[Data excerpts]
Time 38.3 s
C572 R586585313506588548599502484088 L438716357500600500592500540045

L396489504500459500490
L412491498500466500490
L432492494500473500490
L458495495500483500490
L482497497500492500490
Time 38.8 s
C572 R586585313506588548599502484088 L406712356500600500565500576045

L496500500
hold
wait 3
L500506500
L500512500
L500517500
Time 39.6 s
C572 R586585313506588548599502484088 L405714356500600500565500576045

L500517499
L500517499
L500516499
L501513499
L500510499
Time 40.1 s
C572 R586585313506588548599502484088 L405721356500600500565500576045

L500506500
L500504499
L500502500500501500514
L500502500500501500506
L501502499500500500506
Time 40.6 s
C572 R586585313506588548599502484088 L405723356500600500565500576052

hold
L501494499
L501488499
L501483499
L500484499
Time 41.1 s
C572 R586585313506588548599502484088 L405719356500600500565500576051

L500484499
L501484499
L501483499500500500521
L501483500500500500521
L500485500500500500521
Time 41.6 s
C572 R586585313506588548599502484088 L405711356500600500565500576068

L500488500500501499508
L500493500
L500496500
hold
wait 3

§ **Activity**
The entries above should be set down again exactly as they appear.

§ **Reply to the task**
Time 38.3 s
C572 R586585313506588548599502484088 L438716357500600500592500540045

L396489504500459500490
L412491498500466500490
L432492494500473500490
L458495495500483500490
L482497497500492500490
Time 38.8 s
C572 R586585313506588548599502484088 L406712356500600500565500576045

L496500500
hold
wait 3
L500506500
L500512500
L500517500
Time 39.6 s
C572 R586585313506588548599502484088 L405714356500600500565500576045

L500517499
L500517499
L500516499
L501513499
L500510499
Time 40.1 s
C572 R586585313506588548599502484088 L405721356500600500565500576045

L500506500
L500504499
L500502500500501500514
L500502500500501500506
L501502499500500500506
Time 40.6 s
C572 R586585313506588548599502484088 L405723356500600500565500576052

hold
L501494499
L501488499
L501483499
L500484499
Time 41.1 s
C572 R586585313506588548599502484088 L405719356500600500565500576051

L500484499
L501484499
L501483499500500500521
L501483500500500500521
L500485500500500500521
Time 41.6 s
C572 R586585313506588548599502484088 L405711356500600500565500576068

L500488500500501499508
L500493500
L500496500
hold
wait 3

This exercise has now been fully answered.